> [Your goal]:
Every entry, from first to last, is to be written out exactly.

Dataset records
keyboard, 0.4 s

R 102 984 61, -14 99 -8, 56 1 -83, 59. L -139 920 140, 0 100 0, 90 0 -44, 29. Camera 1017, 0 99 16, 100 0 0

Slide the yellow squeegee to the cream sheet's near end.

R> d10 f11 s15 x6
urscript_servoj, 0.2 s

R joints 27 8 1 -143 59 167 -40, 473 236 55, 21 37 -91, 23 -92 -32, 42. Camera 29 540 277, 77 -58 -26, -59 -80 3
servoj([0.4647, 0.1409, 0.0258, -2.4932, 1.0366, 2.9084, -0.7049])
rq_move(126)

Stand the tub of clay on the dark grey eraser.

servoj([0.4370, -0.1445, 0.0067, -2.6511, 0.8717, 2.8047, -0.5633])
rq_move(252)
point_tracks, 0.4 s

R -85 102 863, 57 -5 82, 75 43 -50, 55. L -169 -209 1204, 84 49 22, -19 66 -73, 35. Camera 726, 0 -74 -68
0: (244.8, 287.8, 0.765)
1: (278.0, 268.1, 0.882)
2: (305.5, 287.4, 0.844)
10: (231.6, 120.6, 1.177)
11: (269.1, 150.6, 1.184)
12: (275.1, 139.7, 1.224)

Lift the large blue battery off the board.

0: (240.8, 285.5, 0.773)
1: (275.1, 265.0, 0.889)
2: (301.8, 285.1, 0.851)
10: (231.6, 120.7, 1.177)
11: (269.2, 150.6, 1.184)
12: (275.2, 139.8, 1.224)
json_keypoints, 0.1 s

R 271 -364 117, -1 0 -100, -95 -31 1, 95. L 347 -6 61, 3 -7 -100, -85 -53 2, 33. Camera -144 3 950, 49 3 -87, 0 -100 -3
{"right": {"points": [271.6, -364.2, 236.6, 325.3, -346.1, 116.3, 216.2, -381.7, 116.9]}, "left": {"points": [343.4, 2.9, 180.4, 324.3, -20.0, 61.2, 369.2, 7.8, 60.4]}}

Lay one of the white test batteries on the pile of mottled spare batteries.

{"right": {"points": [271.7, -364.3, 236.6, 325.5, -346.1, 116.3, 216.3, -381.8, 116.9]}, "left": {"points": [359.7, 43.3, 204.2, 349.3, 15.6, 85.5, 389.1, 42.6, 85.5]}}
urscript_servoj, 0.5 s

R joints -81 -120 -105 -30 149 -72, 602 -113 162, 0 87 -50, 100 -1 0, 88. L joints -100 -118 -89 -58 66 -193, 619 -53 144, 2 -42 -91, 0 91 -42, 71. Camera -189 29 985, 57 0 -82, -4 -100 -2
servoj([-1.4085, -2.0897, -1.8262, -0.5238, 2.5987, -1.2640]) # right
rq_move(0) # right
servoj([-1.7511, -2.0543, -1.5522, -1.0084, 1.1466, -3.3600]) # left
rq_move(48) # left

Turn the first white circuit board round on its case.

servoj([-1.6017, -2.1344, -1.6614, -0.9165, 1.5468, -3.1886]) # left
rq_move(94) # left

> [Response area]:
keyboard, 0.4 s

R 102 984 61, -14 99 -8, 56 1 -83, 59. L -139 920 140, 0 100 0, 90 0 -44, 29. Camera 1017, 0 99 16, 100 0 0

Slide the yellow squeegee to the cream sheet's near end.

R> d10 f11 s15 x6
urscript_servoj, 0.2 s

R joints 27 8 1 -143 59 167 -40, 473 236 55, 21 37 -91, 23 -92 -32, 42. Camera 29 540 277, 77 -58 -26, -59 -80 3
servoj([0.4647, 0.1409, 0.0258, -2.4932, 1.0366, 2.9084, -0.7049])
rq_move(126)

Stand the tub of clay on the dark grey eraser.

servoj([0.4370, -0.1445, 0.0067, -2.6511, 0.8717, 2.8047, -0.5633])
rq_move(252)
point_tracks, 0.4 s

R -85 102 863, 57 -5 82, 75 43 -50, 55. L -169 -209 1204, 84 49 22, -19 66 -73, 35. Camera 726, 0 -74 -68
0: (244.8, 287.8, 0.765)
1: (278.0, 268.1, 0.882)
2: (305.5, 287.4, 0.844)
10: (231.6, 120.6, 1.177)
11: (269.1, 150.6, 1.184)
12: (275.1, 139.7, 1.224)

Lift the large blue battery off the board.

0: (240.8, 285.5, 0.773)
1: (275.1, 265.0, 0.889)
2: (301.8, 285.1, 0.851)
10: (231.6, 120.7, 1.177)
11: (269.2, 150.6, 1.184)
12: (275.2, 139.8, 1.224)
json_keypoints, 0.1 s

R 271 -364 117, -1 0 -100, -95 -31 1, 95. L 347 -6 61, 3 -7 -100, -85 -53 2, 33. Camera -144 3 950, 49 3 -87, 0 -100 -3
{"right": {"points": [271.6, -364.2, 236.6, 325.3, -346.1, 116.3, 216.2, -381.7, 116.9]}, "left": {"points": [343.4, 2.9, 180.4, 324.3, -20.0, 61.2, 369.2, 7.8, 60.4]}}

Lay one of the white test batteries on the pile of mottled spare batteries.

{"right": {"points": [271.7, -364.3, 236.6, 325.5, -346.1, 116.3, 216.3, -381.8, 116.9]}, "left": {"points": [359.7, 43.3, 204.2, 349.3, 15.6, 85.5, 389.1, 42.6, 85.5]}}
urscript_servoj, 0.5 s

R joints -81 -120 -105 -30 149 -72, 602 -113 162, 0 87 -50, 100 -1 0, 88. L joints -100 -118 -89 -58 66 -193, 619 -53 144, 2 -42 -91, 0 91 -42, 71. Camera -189 29 985, 57 0 -82, -4 -100 -2
servoj([-1.4085, -2.0897, -1.8262, -0.5238, 2.5987, -1.2640]) # right
rq_move(0) # right
servoj([-1.7511, -2.0543, -1.5522, -1.0084, 1.1466, -3.3600]) # left
rq_move(48) # left

Turn the first white circuit board round on its case.

servoj([-1.6017, -2.1344, -1.6614, -0.9165, 1.5468, -3.1886]) # left
rq_move(94) # left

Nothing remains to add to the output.